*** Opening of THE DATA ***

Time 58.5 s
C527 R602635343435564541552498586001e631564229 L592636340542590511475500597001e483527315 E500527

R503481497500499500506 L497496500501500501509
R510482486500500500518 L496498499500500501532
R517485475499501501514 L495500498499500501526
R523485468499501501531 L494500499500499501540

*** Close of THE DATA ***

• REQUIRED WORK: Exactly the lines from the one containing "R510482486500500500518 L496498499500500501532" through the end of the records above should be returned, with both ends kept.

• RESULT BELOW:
R510482486500500500518 L496498499500500501532
R517485475499501501514 L495500498499500501526
R523485468499501501531 L494500499500499501540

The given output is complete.